StoryScope: Investigating idiosyncrasies in AI fiction

Paper · arXiv 2604.03136
Co-Writing and CollaborationNLP and LinguisticsLLM Evaluations and BenchmarksLLM Failure Modes

As AI-generated fiction becomes increasingly prevalent, questions of authorship and originality are becoming central to how written work is evaluated. While most existing work in this space focuses on identifying surface-level signatures of AI writing (e.g., word choice, syntactic structure), we ask instead whether AI-generated stories can be distinguished from human ones without relying on stylistic signals, focusing on discourse-level narrative choices such as character agency and chronological discontinuity. We propose StoryScope, a pipeline that automatically induces a fine-grained, interpretable feature space of discourse-level narrative features across 10 dimensions (e.g., plot, agents, temporal structure). We apply StoryScope to a parallel corpus of 10,272 writing prompts, each written by a human author and five LLMs (Claude, DeepSeek, Gemini, GPT, and Kimi), yielding 61,608 stories, each ~5,000 words, and 304 extracted features per story. Narrative features alone achieve 93.2% macro-F1 for human vs. AI detection and 68.4% macro-F1 for six-way authorship attribution, retaining over 97% of the performance of models that include stylistic cues. A compact set of 30 core narrative features captures much of this signal: AI stories over-explain themes and favor tidy, single-track plots while human stories frame protagonist' choices as more morally ambiguous and have increased temporal complexity (e.g., flashbacks, nonlinear structure). Per-model fingerprint features enable six-way attribution: for example, Claude produces notably flat event escalation, GPT over-indexes on dream sequences, and Gemini defaults to external character description. We find that AI-generated stories cluster in a shared region of narrative space, while human-authored stories exhibit greater diversity.

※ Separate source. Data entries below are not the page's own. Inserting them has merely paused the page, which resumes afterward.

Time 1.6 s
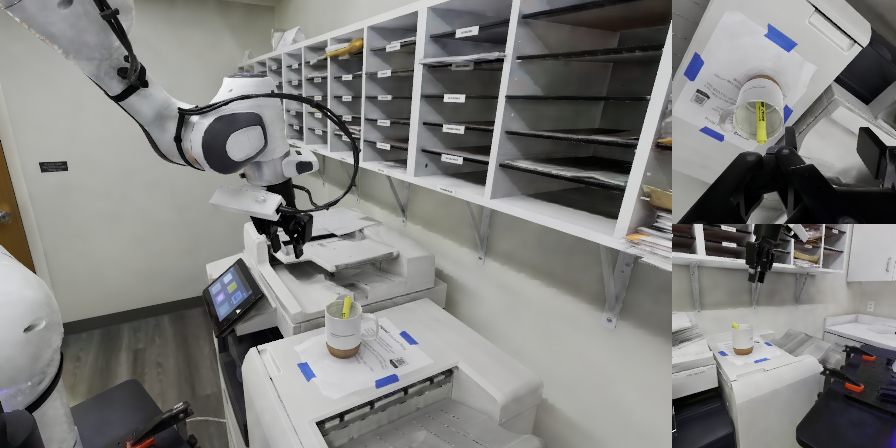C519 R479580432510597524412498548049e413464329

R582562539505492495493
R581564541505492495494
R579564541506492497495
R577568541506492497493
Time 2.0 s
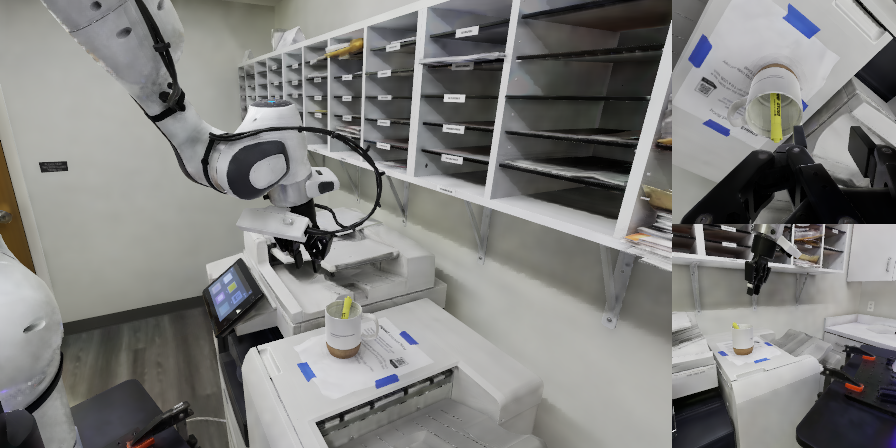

AI fiction is already under our noses. In March 2026, Hachette, a major publishing house, pulled the horror novel Shy Girl after it was flagged as ~78% AI-generated, the first commercially published novel canceled over AI allegations. Nearly 20% of a sample of 14,000 self-published Amazon novels were flagged by Pangram as largely AI-generated, a figure that jumped 41% year-over-year. Overall, readers are increasingly being misled into purchasing AI-generated books attributed to human authors. If authors are unwilling to self-disclose AI usage, how can we address this issue? At first glance, this appears to be a detection problem: can we determine whether a given story was written by human or machine? Existing AI detectors primarily rely on stylistic signals such as word choice and sentence structure, and for good reason: these cues are highly discriminatory. AI-generated text systematically overuses em-dashes, words like "delve" and "tapestry," and other surface-level patterns that even simple classifiers detect reliably. That said, AI style is increasingly fleeting: GPT 5.4 significantly reduced em-dash usage, and fine-tuning to mimic human style drops AI detection rates on creative writing from 97% to 3%. Discourse-level narrative features are far harder to "humanize," as changing them requires significant structural rewrites rather than simple post-hoc edits.

As AI seeps into the writing industry, the question of what constitutes original work shifts from how a story is written to how it is conceived. Settled U.S. legal precedent requires that protected works show a minimal degree of originality; recent guidance from the U.S. Copyright Office clarifies that eligibility depends on sufficient human creative control. To measure this, we use statistical rarity in a feature space of narrative decisions as a proxy for originality, where less common combinations reflect the broader notion of originality invoked by Torrance and copyright law. We hypothesize that humans and AI models make systematically distinct narrative choices, and that these differences persist even when stylistic cues are removed.

Our results suggest that the narrative choices underlying AI-generated fiction are distinguishable from those of human authors, even when surface style is removed. Because these features reflect structural decisions rather than writing style, they may prove more durable as models continue to evolve. When we represent each story as a vector of narrative features, the five AI models occupy a tight cluster that is well-separated from human stories, showing that AI models have converged on a shared narrative space that is systematically separated from human storytelling, and that these changes remain after editing stories for style. Human stories are, on average, rarer in narrative feature space. Each model also exhibits a unique narrative "fingerprint": a set of features on which it diverges from the other AI sources and enables fine-grained attribution.